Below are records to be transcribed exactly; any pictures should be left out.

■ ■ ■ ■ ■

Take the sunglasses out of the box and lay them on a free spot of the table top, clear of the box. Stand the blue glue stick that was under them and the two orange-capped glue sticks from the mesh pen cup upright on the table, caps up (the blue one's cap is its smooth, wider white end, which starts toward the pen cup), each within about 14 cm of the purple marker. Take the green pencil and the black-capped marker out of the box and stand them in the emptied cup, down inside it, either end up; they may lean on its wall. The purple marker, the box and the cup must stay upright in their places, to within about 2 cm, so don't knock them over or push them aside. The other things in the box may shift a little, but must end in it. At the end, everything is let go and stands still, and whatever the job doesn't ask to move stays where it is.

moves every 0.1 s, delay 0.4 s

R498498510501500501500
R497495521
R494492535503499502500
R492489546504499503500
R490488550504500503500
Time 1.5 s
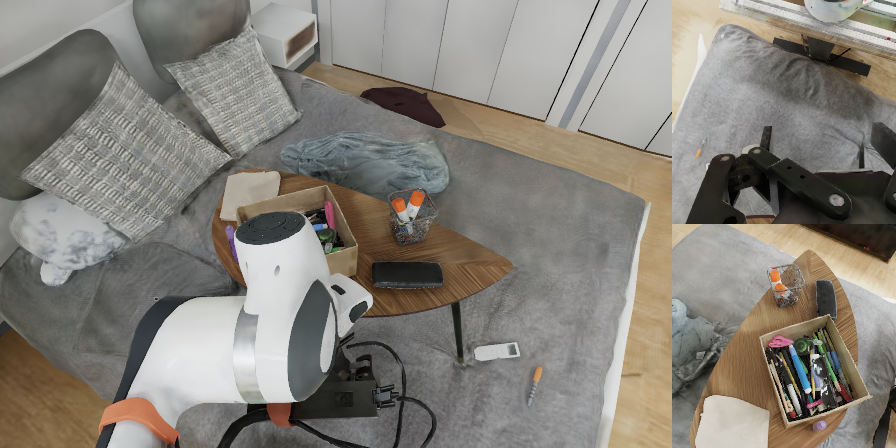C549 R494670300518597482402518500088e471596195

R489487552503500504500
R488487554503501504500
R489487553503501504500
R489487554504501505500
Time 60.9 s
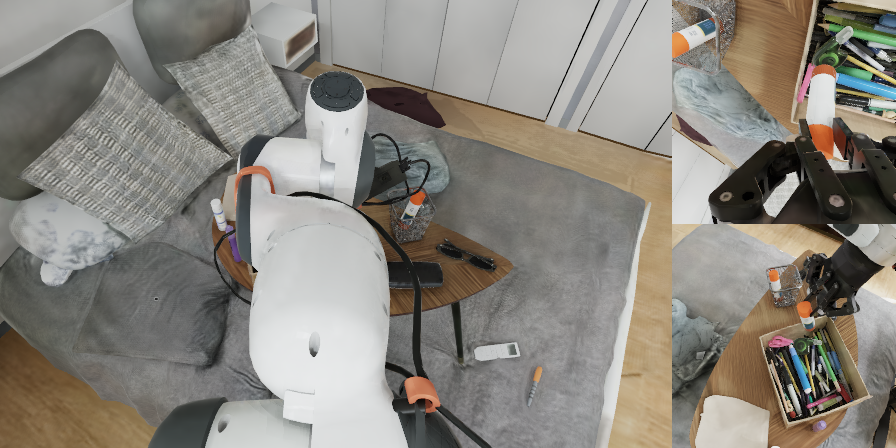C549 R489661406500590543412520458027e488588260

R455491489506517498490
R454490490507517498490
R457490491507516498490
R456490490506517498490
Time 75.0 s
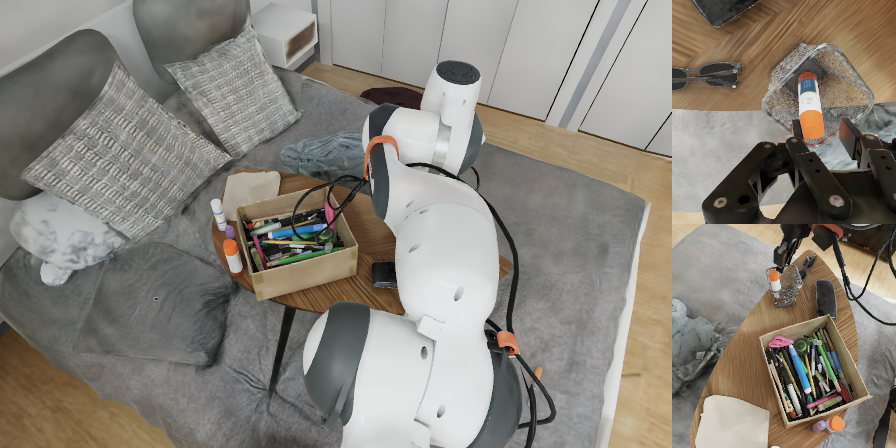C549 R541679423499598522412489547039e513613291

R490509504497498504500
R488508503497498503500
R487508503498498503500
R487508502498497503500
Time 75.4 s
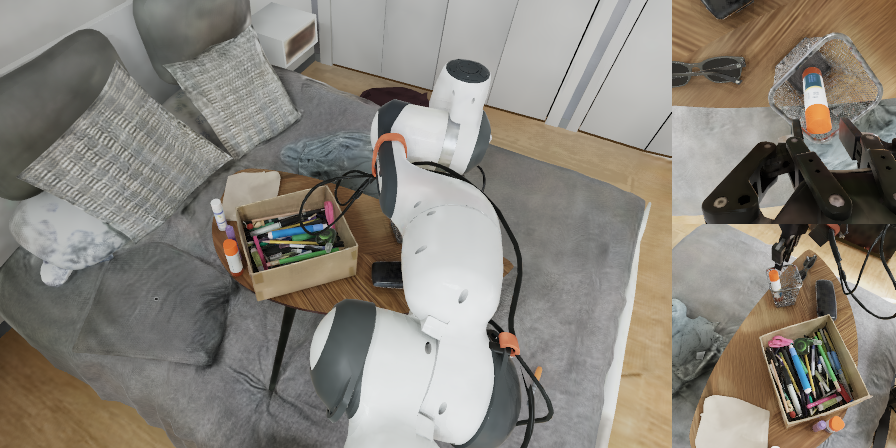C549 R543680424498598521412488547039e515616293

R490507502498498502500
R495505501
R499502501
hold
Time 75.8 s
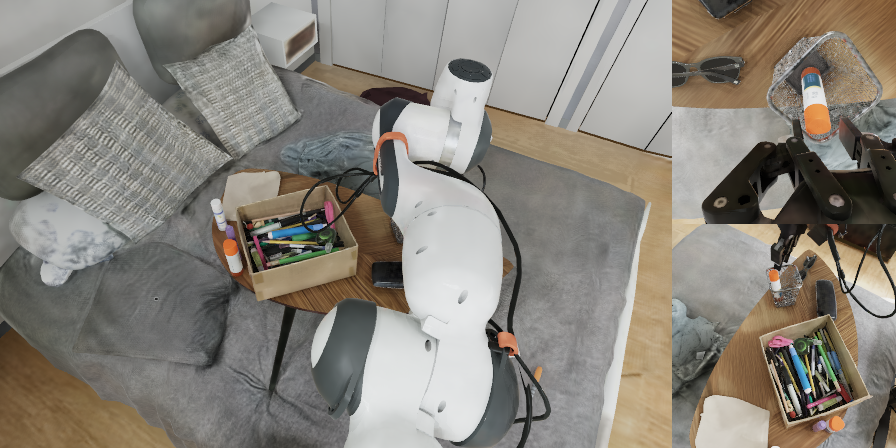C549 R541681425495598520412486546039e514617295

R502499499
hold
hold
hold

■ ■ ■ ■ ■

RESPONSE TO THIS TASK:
Take the sunglasses out of the box and lay them on a free spot of the table top, clear of the box. Stand the blue glue stick that was under them and the two orange-capped glue sticks from the mesh pen cup upright on the table, caps up (the blue one's cap is its smooth, wider white end, which starts toward the pen cup), each within about 14 cm of the purple marker. Take the green pencil and the black-capped marker out of the box and stand them in the emptied cup, down inside it, either end up; they may lean on its wall. The purple marker, the box and the cup must stay upright in their places, to within about 2 cm, so don't knock them over or push them aside. The other things in the box may shift a little, but must end in it. At the end, everything is let go and stands still, and whatever the job doesn't ask to move stays where it is.

moves every 0.1 s, delay 0.4 s

R498498510501500501500
R497495521
R494492535503499502500
R492489546504499503500
R490488550504500503500
Time 1.5 s
C549 R494670300518597482402518500088e471596195

R489487552503500504500
R488487554503501504500
R489487553503501504500
R489487554504501505500
Time 60.9 s
C549 R489661406500590543412520458027e488588260

R455491489506517498490
R454490490507517498490
R457490491507516498490
R456490490506517498490
Time 75.0 s
C549 R541679423499598522412489547039e513613291

R490509504497498504500
R488508503497498503500
R487508503498498503500
R487508502498497503500
Time 75.4 s
C549 R543680424498598521412488547039e515616293

R490507502498498502500
R495505501
R499502501
hold
Time 75.8 s
C549 R541681425495598520412486546039e514617295

R502499499
hold
hold
hold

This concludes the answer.